Which brings us back to that major moment for Greensboro kids.

Frank Brenner’s father was Winston-Salem philanthropist “Abe” Brenner — as in Brenner Children’s Hospital in Winston-Salem or 1 Abe Brenner Place, the address of the Steven Tanger Center for the Performing Arts in Greensboro, close by the children’s museum.

So Frank knows something about giving back to a community.

“I had been looking to do something in memory of my mother, to honor her,” Brenner says. “She had a tough childhood.”

Born Miriam Prystowsky in Charleston, South Carolina, Brenner’s mother was the youngest of four sisters in a family facing difficult challenges.

“But it was certainly a happy childhood for all of us,” continues Brenner, the third of Abe and Miriam’s four children. “There were lessons they taught us really early,” he adds. “The difference between right and wrong, and the importance of education.”

Through his good friend, Mark Hyman, Brenner had heard about the children’s museum. Later, he received a phone call from Marian King, CEO of the children’s museum. King is a Greensboro native and, like Brenner, a graduate of UNC Chapel Hill.

“She said, ‘Frank, I’d like to speak with you about what’s going on at the museum,’” Brenner says. “It was good timing.”

After he met with King, Brenner sat down at home with his wife, Nancy.

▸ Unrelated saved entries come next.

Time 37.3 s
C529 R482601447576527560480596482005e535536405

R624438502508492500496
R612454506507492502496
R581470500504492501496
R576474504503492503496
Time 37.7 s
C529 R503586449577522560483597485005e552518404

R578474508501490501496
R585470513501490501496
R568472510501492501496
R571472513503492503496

He explained the needs of the museum, and said, “You know what? Maybe this is the opportunity to do something for my mother.” His wife agreed, and the next day Brenner called King to let her know their decision.

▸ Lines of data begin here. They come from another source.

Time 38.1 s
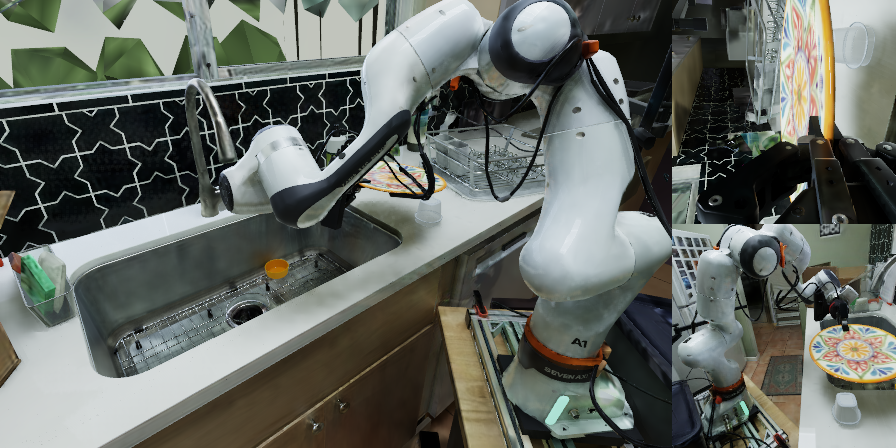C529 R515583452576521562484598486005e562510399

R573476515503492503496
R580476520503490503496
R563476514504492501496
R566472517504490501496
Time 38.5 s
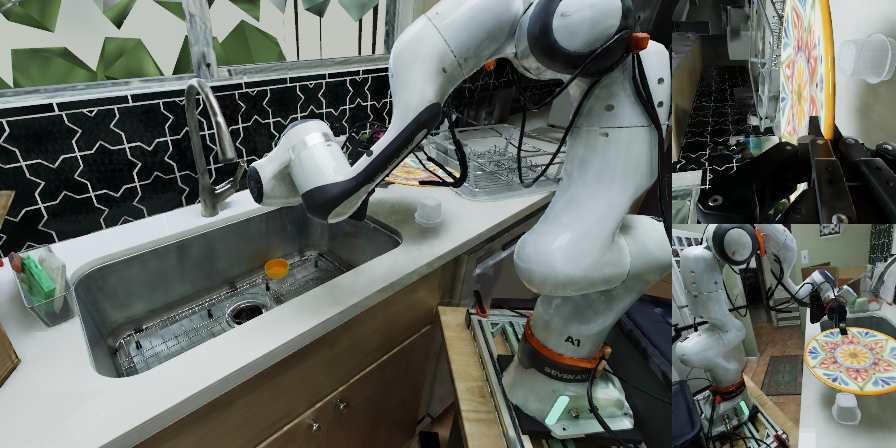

“And it’s all come to fruition,” Brenner adds.

Frank and Nancy made a gift of $1.25 million, the largest single donation the museum has ever received. It was the lead gift in a capital campaign that will reach its goal of just more than $2 million this month.

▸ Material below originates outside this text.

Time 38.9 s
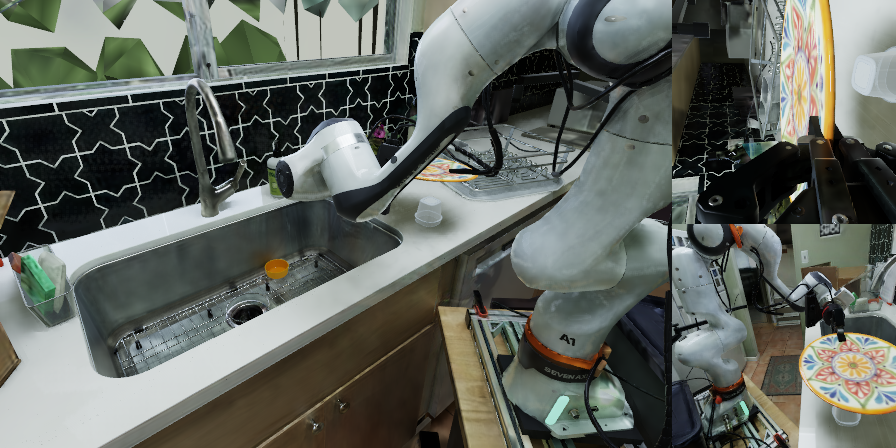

“The museum is an incredible asset to Greensboro,” Brenner continues. “I believe a place like this would’ve been transformational for my mother when she was a girl.”

So the children’s museum roof and HVAC have been upgraded. Brenner’s family participated in a ribbon-cutting reopening ceremony in October 2022, when the museum was officially renamed and rebranded.

And generations of playing kids and families will now see the name of Miriam P. Brenner, a caring mother, who would have been gratified to have her legacy contribute to the enrichment and happiness of children.

When I ask Brenner about the future, he talks about adding financial programs to make the museum accessible to all kids. While membership scholarships, discounted admissions and provisional free passes can sometimes be made available, Brenner hopes to achieve even more.

Already he’s contacted his cousin, Hal Kaplan, executive chairman of Kaplan Early Learning Company in Raleigh. Kaplan wrote the children’s museum a check for $25,000.

Kaplan told Brenner, “Frank, I want this used for scholarships for kids that can’t afford to get in there.”

“And I’m not going anywhere,” Brenner says. “I love Greensboro. My friends are here and I have grandkids here. And I must admit, I’m a little addicted to Carolina basketball, so I like to be here during basketball season. Greensboro’s home. My mother’s name is on the museum now and I want it to be the lasting, positive place it is for decades to come.”  OH

Ross Howell Jr. is a contributing writer to O.Henry. He’s working on a new historical novel about a group of World War I veterans.